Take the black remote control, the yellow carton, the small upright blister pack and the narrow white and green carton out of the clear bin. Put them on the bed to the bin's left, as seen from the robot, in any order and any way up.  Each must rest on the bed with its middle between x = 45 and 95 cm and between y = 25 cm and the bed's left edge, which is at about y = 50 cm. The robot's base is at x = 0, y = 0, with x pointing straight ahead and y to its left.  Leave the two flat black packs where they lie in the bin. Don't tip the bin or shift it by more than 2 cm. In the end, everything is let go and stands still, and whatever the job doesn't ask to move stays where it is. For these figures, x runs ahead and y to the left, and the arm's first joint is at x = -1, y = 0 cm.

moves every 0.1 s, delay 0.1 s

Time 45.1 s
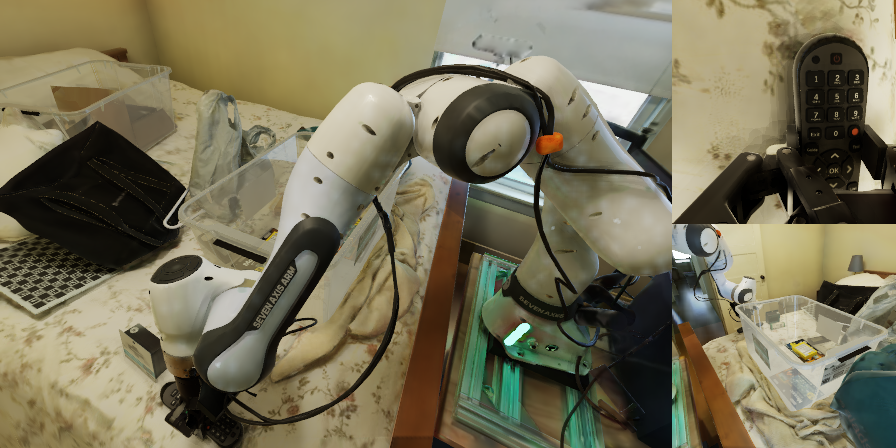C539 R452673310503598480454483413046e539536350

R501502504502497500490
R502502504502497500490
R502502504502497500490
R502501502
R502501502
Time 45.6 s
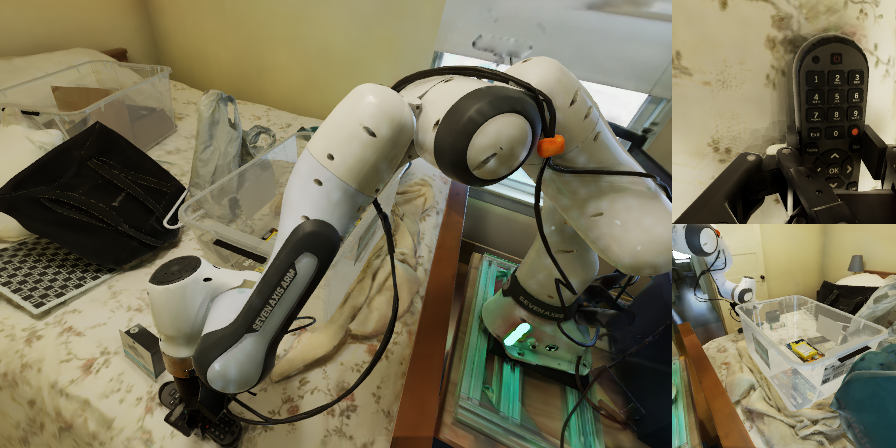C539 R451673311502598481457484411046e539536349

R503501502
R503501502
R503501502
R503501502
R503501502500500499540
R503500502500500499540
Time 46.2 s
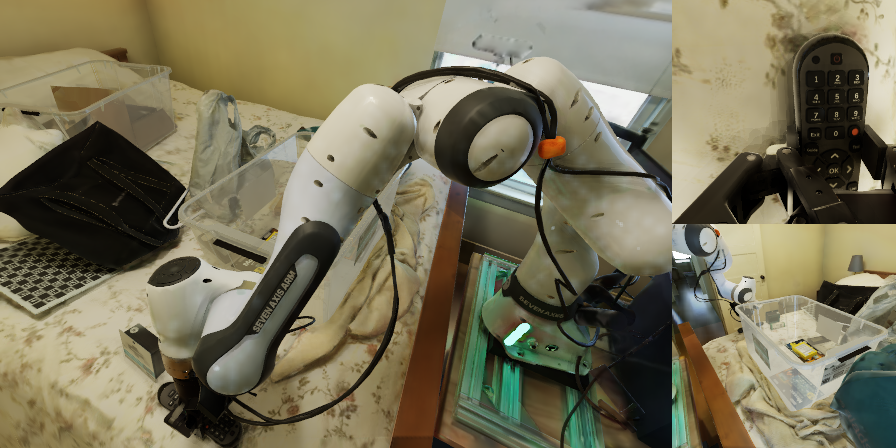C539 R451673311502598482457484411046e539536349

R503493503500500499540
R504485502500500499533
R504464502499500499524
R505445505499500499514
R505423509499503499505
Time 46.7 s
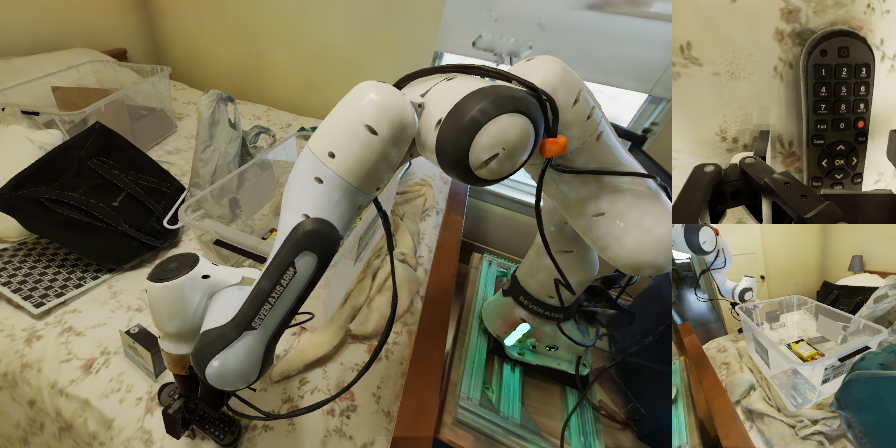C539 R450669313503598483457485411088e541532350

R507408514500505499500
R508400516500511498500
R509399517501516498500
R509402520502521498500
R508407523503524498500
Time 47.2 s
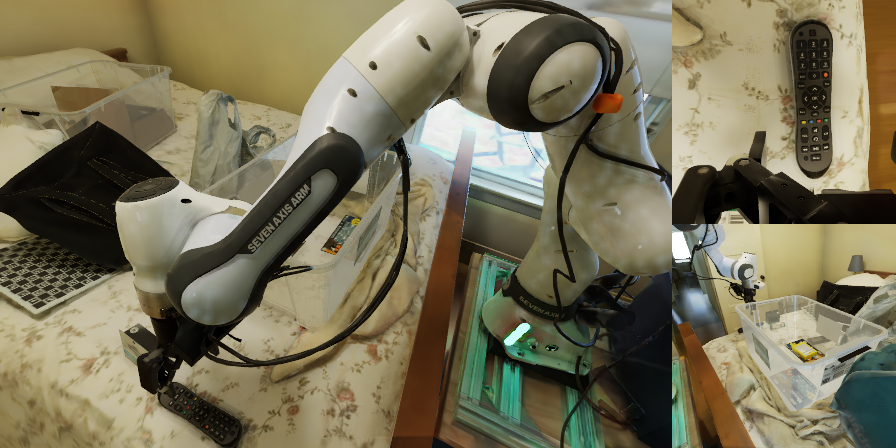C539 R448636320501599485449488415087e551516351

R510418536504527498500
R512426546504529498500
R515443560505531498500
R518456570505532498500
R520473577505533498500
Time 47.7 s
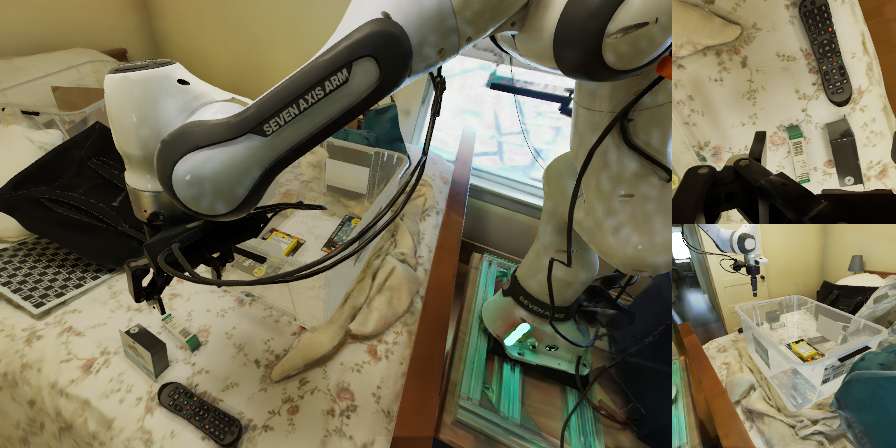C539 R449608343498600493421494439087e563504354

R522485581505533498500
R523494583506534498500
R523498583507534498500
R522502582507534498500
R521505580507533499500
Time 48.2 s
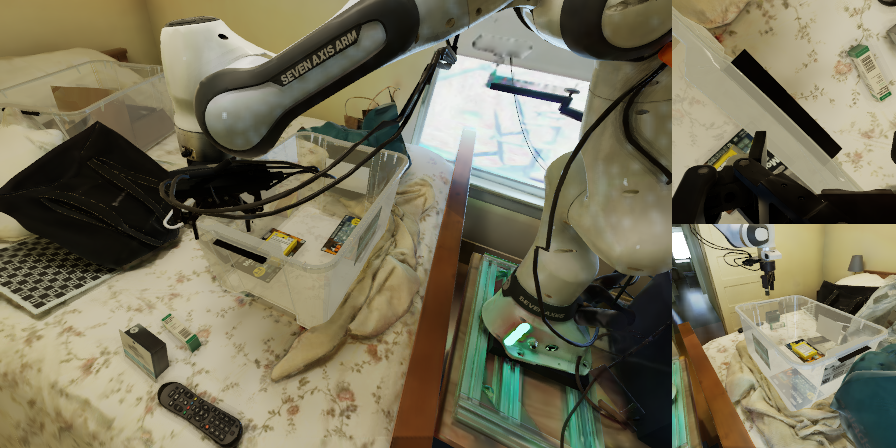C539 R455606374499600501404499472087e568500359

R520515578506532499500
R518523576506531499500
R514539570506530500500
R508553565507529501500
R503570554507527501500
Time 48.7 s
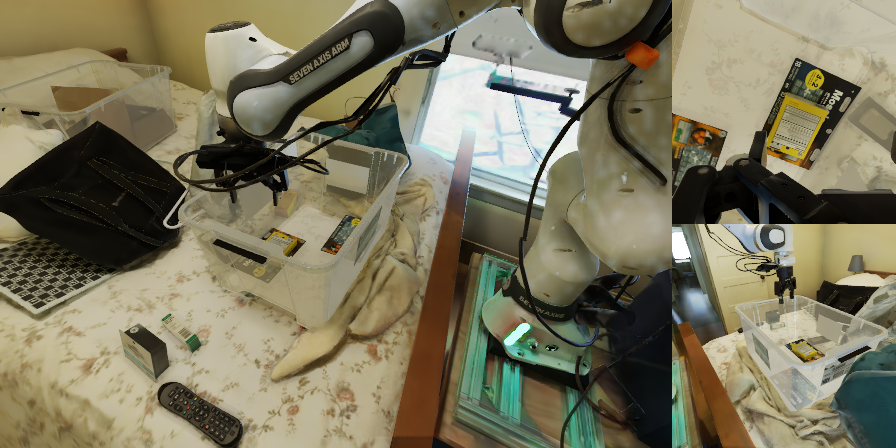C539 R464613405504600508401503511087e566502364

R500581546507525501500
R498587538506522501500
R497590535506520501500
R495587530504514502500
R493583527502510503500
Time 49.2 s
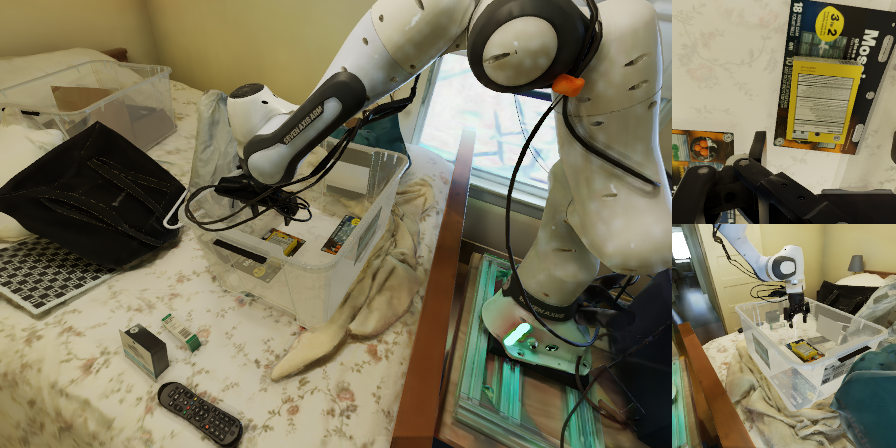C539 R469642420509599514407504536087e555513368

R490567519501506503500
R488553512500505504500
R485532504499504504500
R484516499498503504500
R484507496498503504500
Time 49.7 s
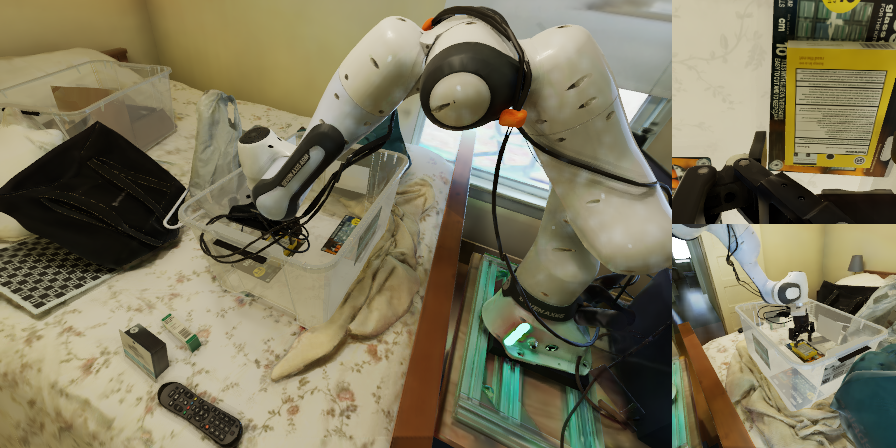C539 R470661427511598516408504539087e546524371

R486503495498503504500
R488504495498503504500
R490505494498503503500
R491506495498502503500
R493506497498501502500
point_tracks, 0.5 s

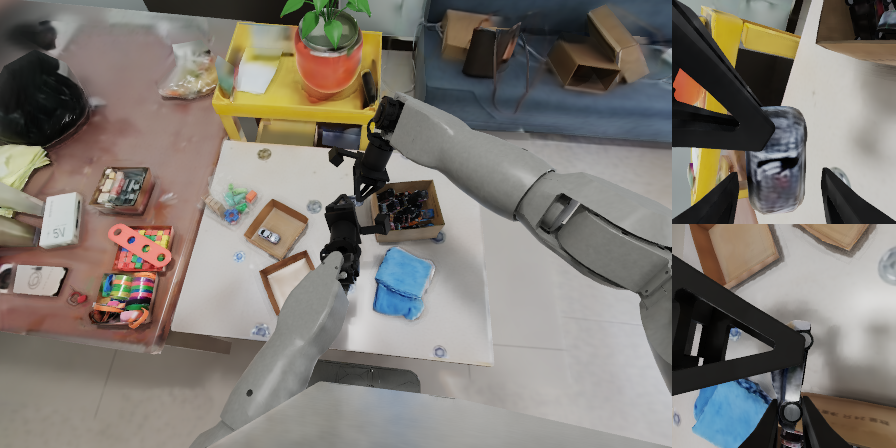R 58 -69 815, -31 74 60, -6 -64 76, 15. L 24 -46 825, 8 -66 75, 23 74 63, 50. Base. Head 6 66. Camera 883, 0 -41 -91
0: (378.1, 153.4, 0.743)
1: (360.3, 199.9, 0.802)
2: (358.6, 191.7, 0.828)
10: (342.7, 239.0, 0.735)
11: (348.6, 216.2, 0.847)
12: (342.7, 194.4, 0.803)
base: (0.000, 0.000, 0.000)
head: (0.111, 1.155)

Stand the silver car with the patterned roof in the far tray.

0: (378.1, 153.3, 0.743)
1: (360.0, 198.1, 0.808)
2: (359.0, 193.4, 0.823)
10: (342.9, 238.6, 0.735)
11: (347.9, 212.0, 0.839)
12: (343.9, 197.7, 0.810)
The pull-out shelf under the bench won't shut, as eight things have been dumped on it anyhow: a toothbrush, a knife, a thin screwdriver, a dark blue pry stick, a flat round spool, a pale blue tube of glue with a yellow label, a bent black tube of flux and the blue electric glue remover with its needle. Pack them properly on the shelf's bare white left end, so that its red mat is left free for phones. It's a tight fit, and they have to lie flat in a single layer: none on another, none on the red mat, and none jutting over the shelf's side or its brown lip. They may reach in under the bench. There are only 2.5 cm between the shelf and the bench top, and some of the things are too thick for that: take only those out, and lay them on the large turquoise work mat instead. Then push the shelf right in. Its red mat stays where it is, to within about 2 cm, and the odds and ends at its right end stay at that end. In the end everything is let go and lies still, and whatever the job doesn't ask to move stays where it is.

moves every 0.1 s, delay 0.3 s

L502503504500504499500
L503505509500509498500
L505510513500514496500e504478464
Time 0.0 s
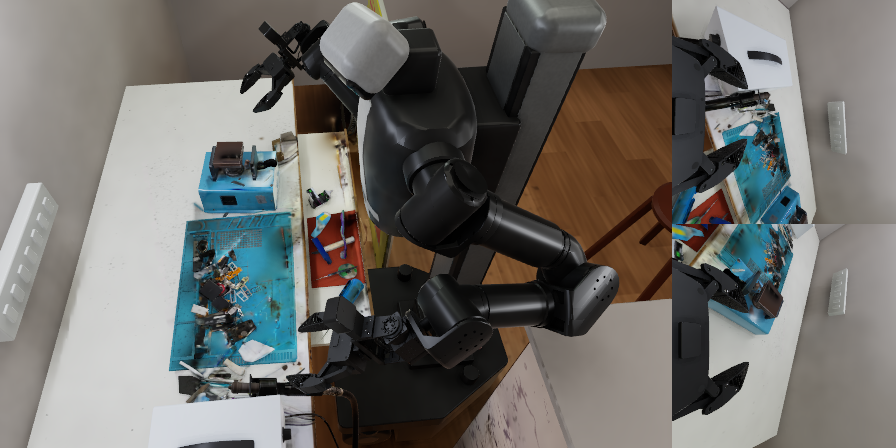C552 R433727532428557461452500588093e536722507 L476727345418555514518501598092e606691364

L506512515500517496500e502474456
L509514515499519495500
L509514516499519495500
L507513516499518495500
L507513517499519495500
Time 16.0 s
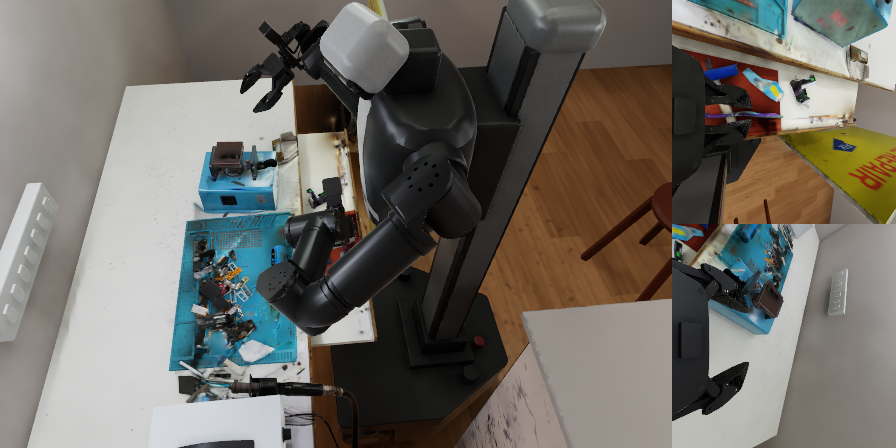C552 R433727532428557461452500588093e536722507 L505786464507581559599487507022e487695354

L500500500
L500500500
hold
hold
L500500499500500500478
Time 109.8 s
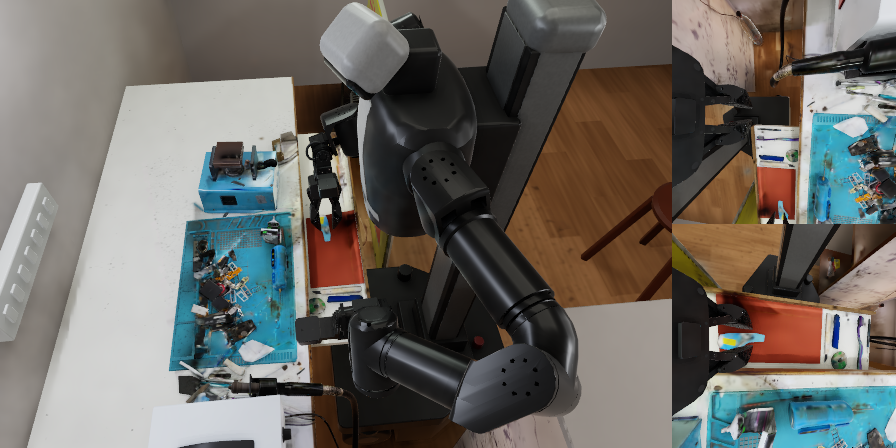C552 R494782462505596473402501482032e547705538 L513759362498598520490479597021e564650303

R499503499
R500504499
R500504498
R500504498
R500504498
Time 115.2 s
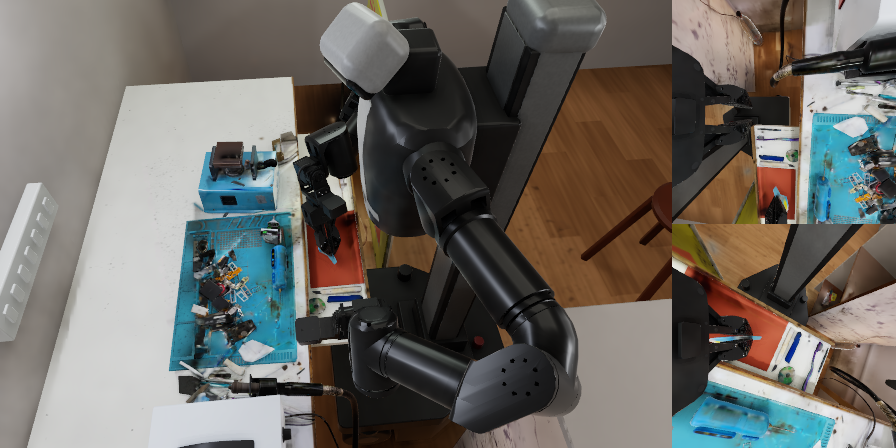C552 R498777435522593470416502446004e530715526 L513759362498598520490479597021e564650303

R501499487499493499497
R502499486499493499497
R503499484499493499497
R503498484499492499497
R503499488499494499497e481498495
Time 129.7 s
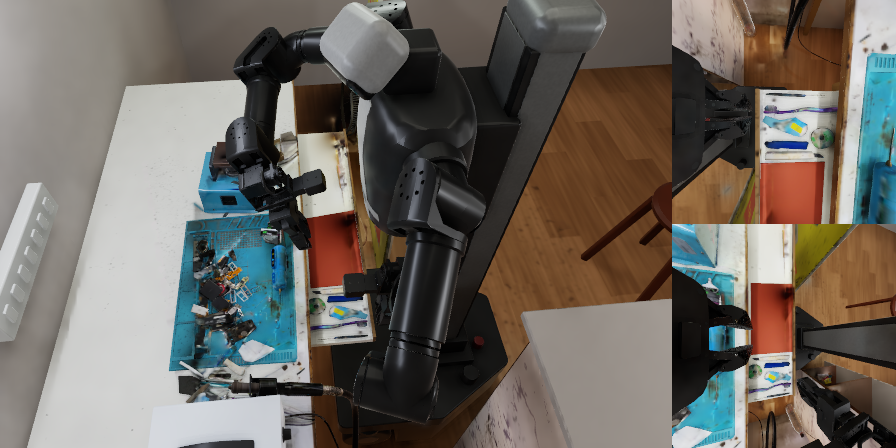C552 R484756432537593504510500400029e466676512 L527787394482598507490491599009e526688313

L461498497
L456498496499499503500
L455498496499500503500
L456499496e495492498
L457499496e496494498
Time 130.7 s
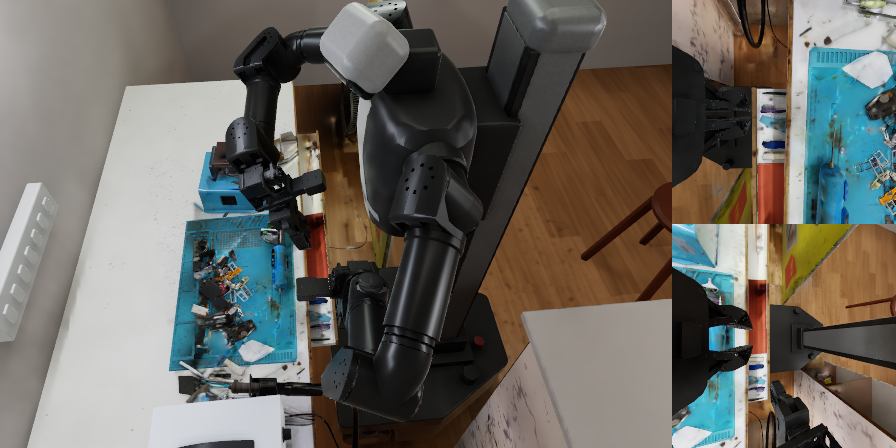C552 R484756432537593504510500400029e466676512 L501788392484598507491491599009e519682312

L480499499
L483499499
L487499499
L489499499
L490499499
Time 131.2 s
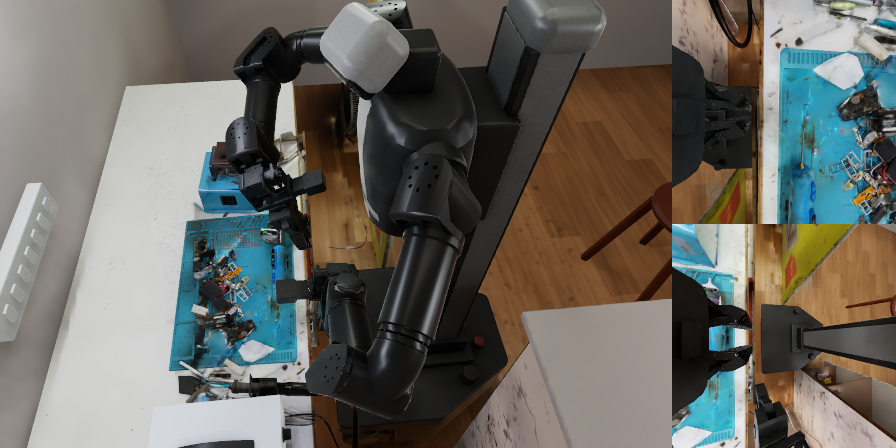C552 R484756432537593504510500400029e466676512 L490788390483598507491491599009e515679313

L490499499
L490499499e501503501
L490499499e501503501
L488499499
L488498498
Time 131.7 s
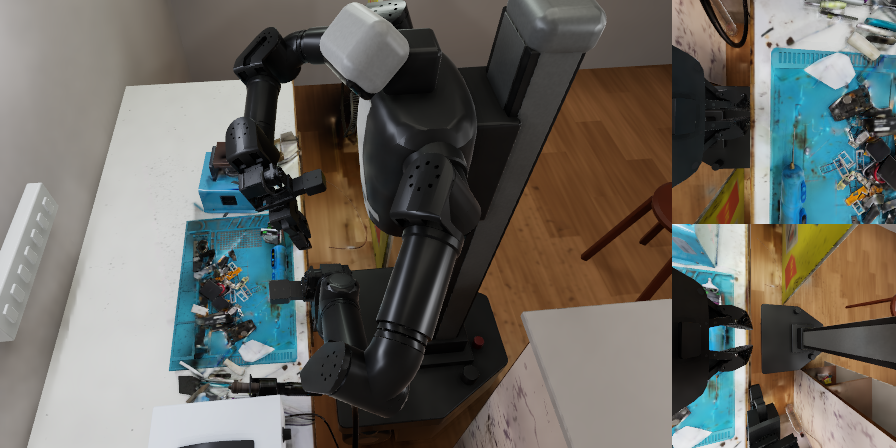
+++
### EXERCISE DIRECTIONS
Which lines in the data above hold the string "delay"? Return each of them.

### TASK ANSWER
moves every 0.1 s, delay 0.1 s
moves every 0.1 s, delay 0.3 s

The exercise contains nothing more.